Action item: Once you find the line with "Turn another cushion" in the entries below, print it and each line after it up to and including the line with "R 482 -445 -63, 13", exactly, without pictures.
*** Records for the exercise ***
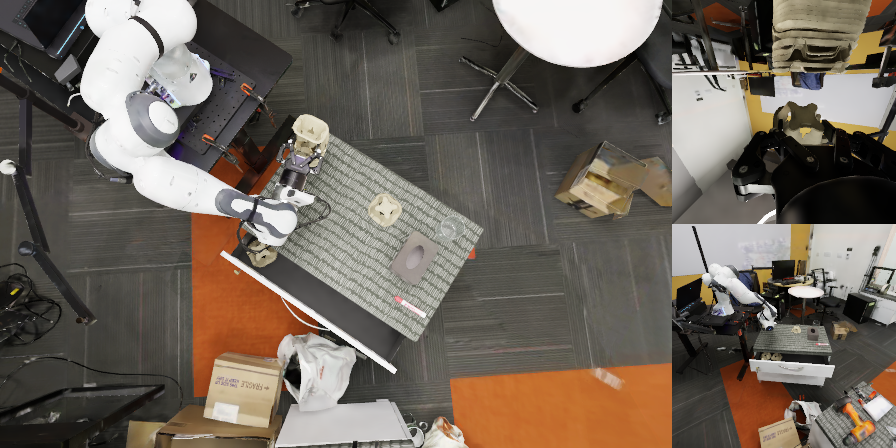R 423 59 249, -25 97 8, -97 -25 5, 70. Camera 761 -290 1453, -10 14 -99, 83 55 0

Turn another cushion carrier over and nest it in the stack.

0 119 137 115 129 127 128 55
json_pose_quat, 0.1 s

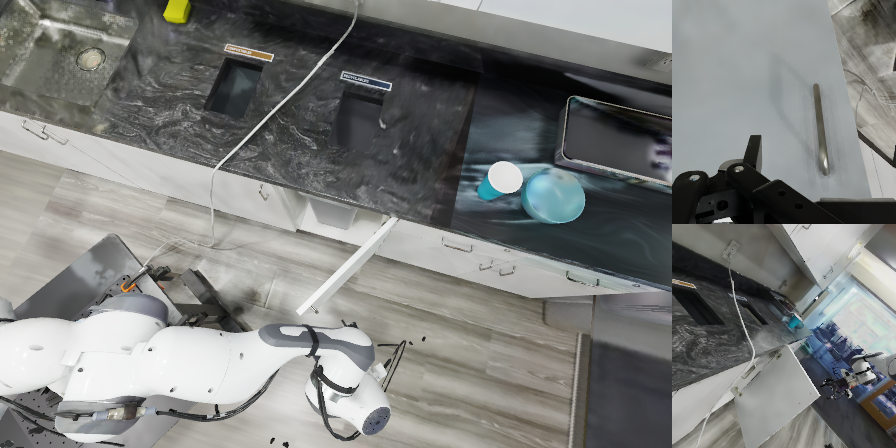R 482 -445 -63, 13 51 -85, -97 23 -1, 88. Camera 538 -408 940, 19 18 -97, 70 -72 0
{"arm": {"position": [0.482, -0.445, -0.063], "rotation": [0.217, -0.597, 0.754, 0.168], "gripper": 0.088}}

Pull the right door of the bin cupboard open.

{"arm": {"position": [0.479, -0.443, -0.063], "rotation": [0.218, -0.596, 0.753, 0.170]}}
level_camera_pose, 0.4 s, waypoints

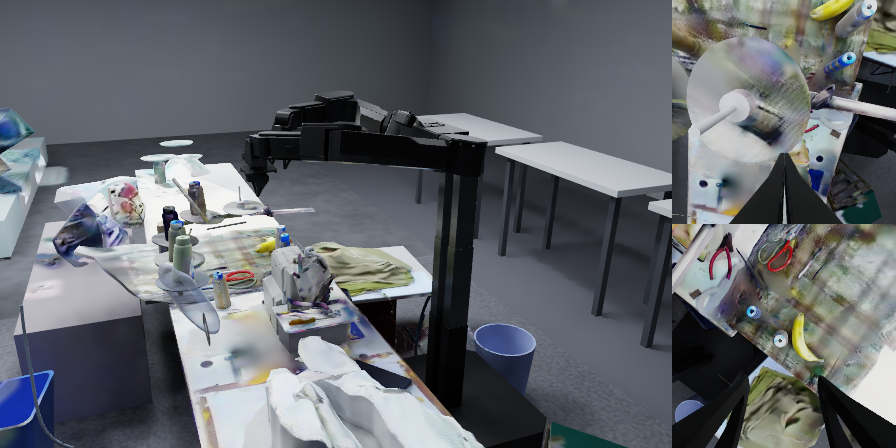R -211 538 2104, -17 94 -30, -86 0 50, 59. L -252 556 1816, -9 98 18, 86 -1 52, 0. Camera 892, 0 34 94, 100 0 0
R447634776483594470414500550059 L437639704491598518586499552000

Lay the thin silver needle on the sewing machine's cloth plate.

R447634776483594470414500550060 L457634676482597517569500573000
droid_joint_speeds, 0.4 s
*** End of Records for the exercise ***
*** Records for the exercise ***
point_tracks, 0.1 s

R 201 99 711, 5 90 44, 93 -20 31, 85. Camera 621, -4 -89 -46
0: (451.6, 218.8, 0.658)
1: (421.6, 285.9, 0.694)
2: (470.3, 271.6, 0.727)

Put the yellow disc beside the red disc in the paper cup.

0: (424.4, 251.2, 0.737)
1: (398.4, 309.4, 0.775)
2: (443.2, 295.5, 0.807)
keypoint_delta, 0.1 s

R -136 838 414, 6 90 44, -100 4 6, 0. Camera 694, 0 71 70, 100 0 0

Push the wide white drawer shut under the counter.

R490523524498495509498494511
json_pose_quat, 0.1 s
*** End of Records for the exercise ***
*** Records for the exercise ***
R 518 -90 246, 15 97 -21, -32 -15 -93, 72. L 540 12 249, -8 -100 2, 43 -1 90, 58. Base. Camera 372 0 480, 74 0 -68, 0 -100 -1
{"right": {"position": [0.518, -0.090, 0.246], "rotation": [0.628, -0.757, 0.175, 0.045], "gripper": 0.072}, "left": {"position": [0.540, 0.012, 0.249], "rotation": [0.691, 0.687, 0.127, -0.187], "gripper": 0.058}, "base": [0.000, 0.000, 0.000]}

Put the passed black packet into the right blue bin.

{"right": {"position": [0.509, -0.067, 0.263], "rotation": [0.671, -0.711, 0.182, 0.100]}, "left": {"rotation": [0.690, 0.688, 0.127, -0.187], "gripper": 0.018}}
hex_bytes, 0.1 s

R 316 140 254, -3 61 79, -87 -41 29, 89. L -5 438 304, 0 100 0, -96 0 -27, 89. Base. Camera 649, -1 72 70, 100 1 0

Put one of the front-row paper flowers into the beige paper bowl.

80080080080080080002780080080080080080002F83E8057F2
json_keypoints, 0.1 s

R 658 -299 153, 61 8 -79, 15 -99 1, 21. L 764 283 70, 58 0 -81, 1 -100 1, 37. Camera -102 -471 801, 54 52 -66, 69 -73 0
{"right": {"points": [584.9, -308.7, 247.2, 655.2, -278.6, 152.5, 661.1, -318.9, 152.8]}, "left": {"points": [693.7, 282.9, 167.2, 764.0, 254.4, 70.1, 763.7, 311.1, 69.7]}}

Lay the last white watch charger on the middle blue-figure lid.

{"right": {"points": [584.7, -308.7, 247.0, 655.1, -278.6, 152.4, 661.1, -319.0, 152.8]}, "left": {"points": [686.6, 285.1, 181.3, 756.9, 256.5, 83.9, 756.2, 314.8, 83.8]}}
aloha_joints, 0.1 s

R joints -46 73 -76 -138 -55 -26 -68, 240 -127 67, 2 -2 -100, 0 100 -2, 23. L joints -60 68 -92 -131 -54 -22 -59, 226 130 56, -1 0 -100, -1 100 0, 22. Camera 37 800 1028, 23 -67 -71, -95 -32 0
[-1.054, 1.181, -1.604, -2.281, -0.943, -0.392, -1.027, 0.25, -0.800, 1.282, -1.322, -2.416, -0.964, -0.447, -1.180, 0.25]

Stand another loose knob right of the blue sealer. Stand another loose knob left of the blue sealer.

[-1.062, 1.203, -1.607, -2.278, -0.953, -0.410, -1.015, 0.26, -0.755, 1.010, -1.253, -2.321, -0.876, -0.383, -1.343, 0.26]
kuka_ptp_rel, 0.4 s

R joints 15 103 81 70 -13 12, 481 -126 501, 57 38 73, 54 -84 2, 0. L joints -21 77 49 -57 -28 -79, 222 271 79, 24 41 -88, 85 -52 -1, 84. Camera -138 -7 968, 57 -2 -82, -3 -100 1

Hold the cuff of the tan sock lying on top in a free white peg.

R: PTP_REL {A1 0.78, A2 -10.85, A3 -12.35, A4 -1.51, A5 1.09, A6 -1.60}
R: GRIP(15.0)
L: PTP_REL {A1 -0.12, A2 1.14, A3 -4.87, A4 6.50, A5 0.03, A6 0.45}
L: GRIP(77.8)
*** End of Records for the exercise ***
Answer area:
Turn another cushion carrier over and nest it in the stack.

0 119 137 115 129 127 128 55
json_pose_quat, 0.1 s

R 482 -445 -63, 13 51 -85, -97 23 -1, 88. Camera 538 -408 940, 19 18 -97, 70 -72 0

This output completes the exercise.